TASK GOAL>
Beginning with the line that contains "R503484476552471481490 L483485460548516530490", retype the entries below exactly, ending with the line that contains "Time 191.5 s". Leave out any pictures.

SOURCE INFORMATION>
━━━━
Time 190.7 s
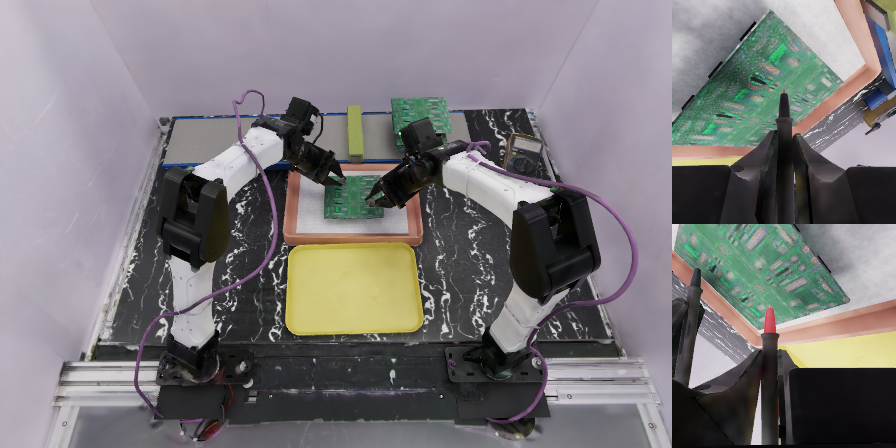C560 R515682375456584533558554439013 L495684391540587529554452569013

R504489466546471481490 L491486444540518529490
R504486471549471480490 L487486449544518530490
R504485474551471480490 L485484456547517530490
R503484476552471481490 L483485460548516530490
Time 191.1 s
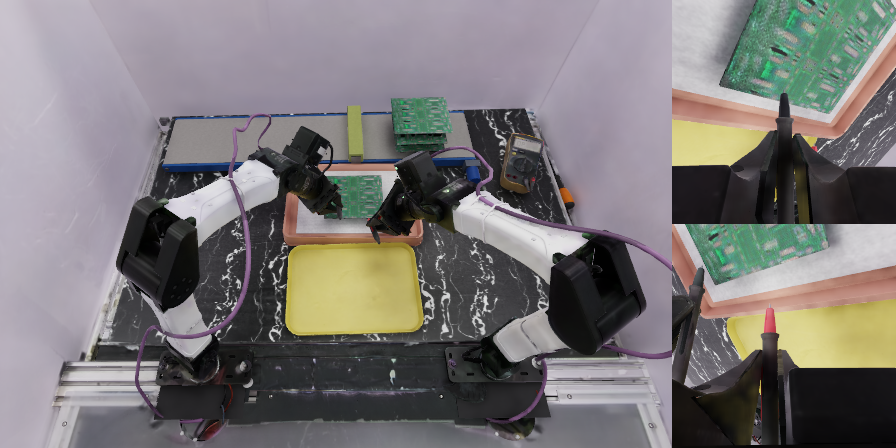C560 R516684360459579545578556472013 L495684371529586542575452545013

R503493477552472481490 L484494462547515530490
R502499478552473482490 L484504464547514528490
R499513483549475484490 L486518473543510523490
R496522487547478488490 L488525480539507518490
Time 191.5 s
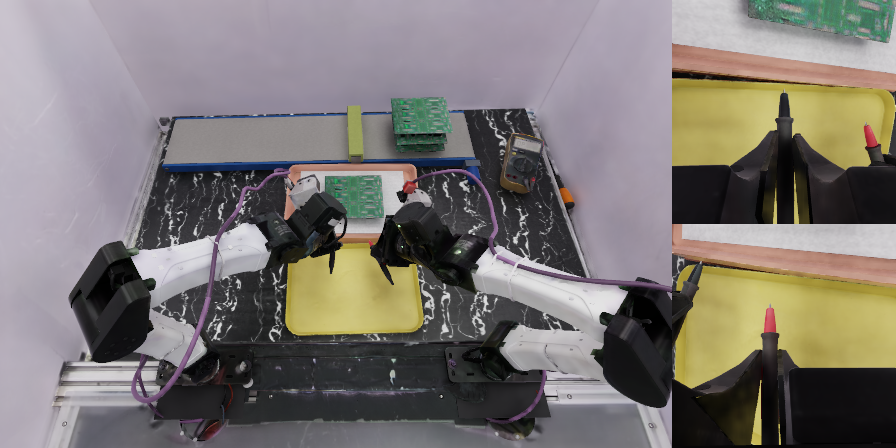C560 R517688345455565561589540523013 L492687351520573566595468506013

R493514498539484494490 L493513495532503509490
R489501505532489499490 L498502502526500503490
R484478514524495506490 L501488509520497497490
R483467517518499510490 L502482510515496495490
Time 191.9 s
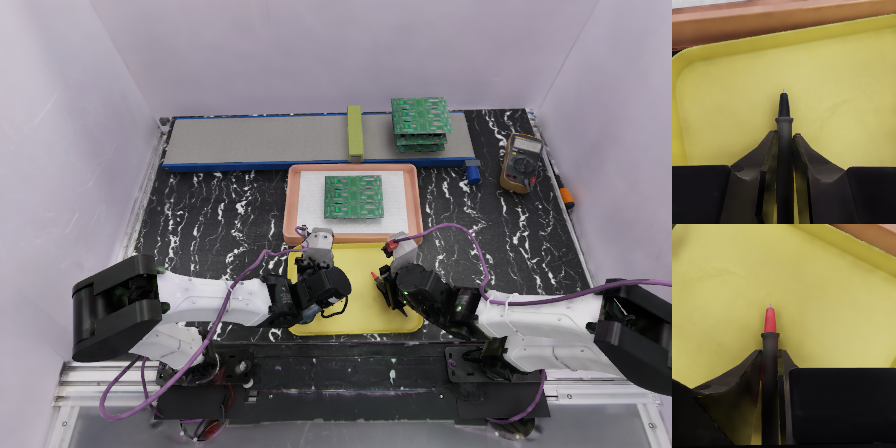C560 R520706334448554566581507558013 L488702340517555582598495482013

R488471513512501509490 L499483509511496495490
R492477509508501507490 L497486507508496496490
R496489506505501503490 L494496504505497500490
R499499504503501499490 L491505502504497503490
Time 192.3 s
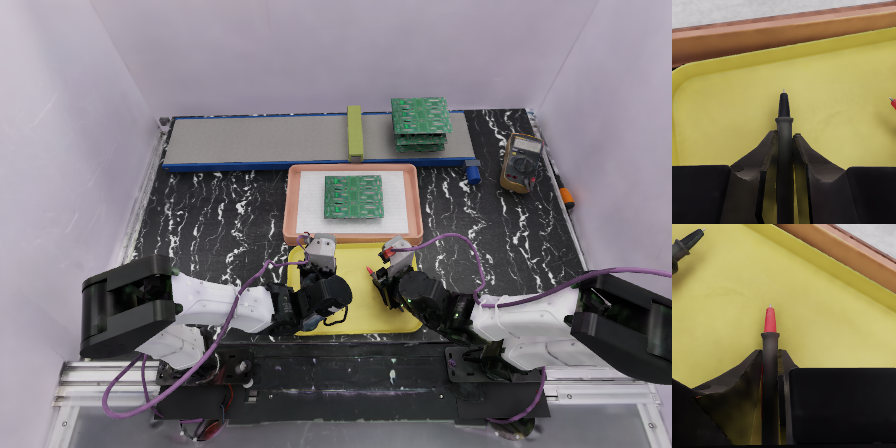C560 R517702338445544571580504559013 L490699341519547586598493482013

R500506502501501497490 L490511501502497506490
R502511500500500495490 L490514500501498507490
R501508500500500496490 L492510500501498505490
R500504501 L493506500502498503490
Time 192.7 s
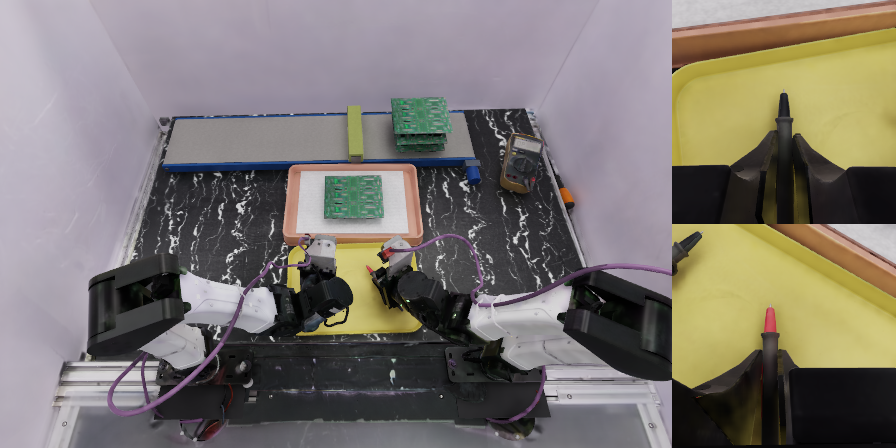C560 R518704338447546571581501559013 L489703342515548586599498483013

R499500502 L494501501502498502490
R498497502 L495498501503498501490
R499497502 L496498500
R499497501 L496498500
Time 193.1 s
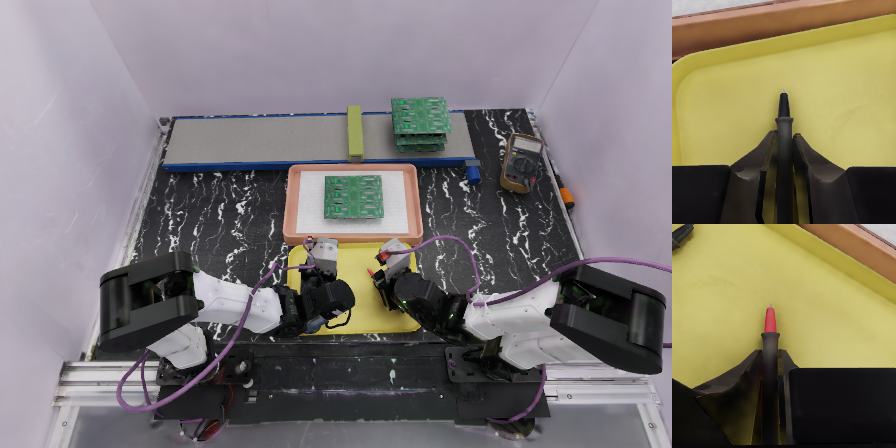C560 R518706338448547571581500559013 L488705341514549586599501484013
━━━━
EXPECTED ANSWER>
R503484476552471481490 L483485460548516530490
Time 191.1 s
C560 R516684360459579545578556472013 L495684371529586542575452545013

R503493477552472481490 L484494462547515530490
R502499478552473482490 L484504464547514528490
R499513483549475484490 L486518473543510523490
R496522487547478488490 L488525480539507518490
Time 191.5 s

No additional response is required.